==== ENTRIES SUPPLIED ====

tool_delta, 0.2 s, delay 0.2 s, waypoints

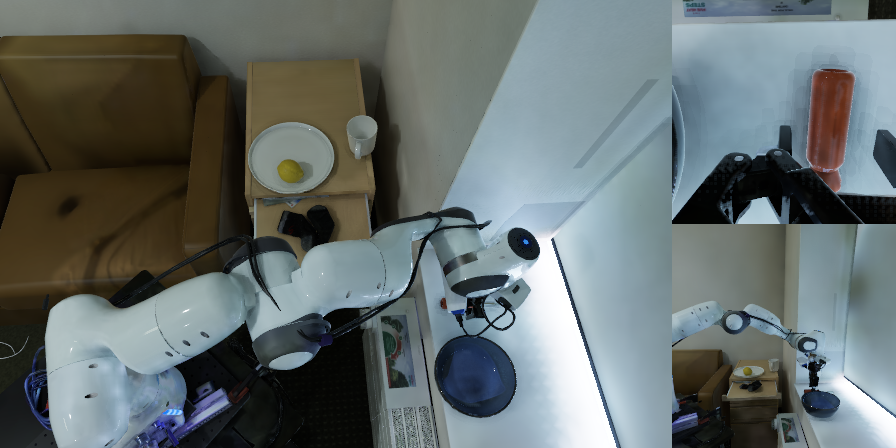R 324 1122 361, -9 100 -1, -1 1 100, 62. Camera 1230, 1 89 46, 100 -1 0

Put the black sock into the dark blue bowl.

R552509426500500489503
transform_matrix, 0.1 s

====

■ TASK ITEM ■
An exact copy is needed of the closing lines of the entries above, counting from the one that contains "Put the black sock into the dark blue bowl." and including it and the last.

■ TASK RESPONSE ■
Put the black sock into the dark blue bowl.

R552509426500500489503
transform_matrix, 0.1 s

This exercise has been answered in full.